Exercises for pregnant women
During pregnancy, women may experience pain or discomfort in the lower back: this is due to the increase in the abdomen, the transfer of the center of gravity. The situation is complicated by the fact that the usual massage, as an anesthetic, in this case becomes inaccessible, because.lying on the abdomen of pregnant women is difficult, and in some cases even contraindicated. Gymnastic ball copes with the task of pain in pregnant women for 1-2 weeks of training. Everything is simple:
- To sit on the ball, putting feet on the floor, hands freely lie on their knees. Holding the shoulders in one position with the pelvis "draw" the circles in each side 7 times. Repeat 3-4 times a day.
- Lie back on the fitball, feet on the floor, arms crossed in front of the chest. Perform rolling from the blades to the pelvis with the fixation in the upper position for 1-2 seconds. Repeat 10 times. Do 5-6 sets a day.
What exercises on the ball can be done after the birth of
Loads after childbirth should be very strictly dosed. Excessive enthusiasm for fitness can lead to lack of milk, stretching, trauma. Before the beginning of the consultation with a doctor is mandatory. To restore the back muscles, exercises with a fitball are recommended:
- Standing on the floor, palms rest in the ball. Rolling the ball with your hands as much as possible forward, the initial state. Repeat 10 times.
- Lying put your shins on the fitball, lift the body to your knees, trying to touch the right knee with your right hand and vice versa. Repeat 20 times.
Video drills for children of different ages
Videos that show the use of fitball for gymnastics of children of different ages, you will see below. Are you interested in gymnastic warm-up exercises for children of the first year of life and for preschoolers? Popular exercises, the order of their implementation, possible problems, the secrets of successful training with children - all this will help with the confidence to introduce a sport ball.
Ball gymnastics for babies
Gymnastics for preschoolers with fitball
Reviews on training
Nadia, 24 years old : My husband bought me a fitball during pregnancy, but I never did it, but after giving birth he helped me and the baby very much. At first I stretched my back only to myself, and then I began to lay my son on the ball and roll. We both liked this lesson, my back stopped hurting, and my son became confident in holding the head very early( in a month and a half).
Svetlana, 43 years old : I tried to lose weight at home - nothing happened, there was not enough motivation. I registered for a yoga course with a fitball. In the group, classes are much more interesting, and the load is almost imperceptible. For six months of this yoga I dropped 16 kg and do not stop. I got myself a fitball home and train independently. Exercises are simple, it is a pleasure to do them.

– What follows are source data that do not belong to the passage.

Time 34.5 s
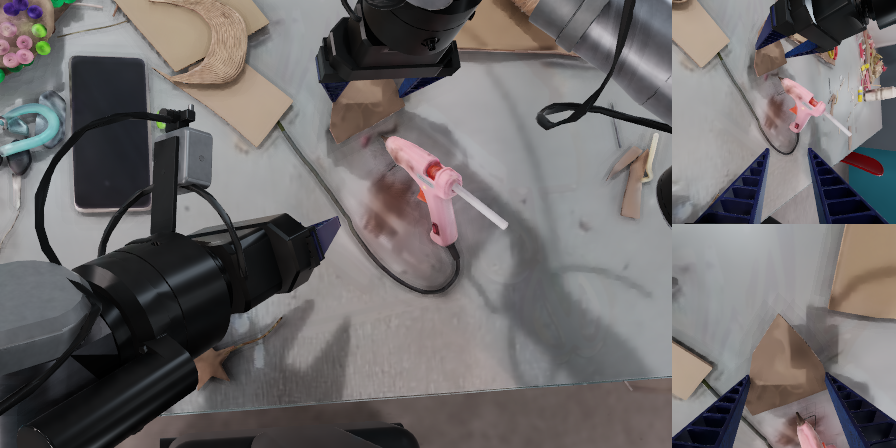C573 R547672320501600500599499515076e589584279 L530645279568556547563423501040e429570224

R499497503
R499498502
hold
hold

Lena, 34 years old : After delivery, she gained 15 kg extra. Especially me thighs have upset, well nothing could remove fat from an internal surface! No simulators, charging and running did not help. I stumbled upon an exercise course on fitball, tried it, and after 3 months I saw the first result: the muscles became noticeably stronger, and the skin tightened, and the back ceased to disturb the pains..
Katerina 34 years : I have been teaching fitness for more than 10 years. I noticed in my wards that exercises with usual fitball bring a tangible result, especially to beginners. The ball does not give excessive load, prevents stretching and other injuries. The projectile is well suited for both beginner and warm-up before intense training. I recommend fitball as a way of rehabilitation after trauma or childbirth, problems with the back.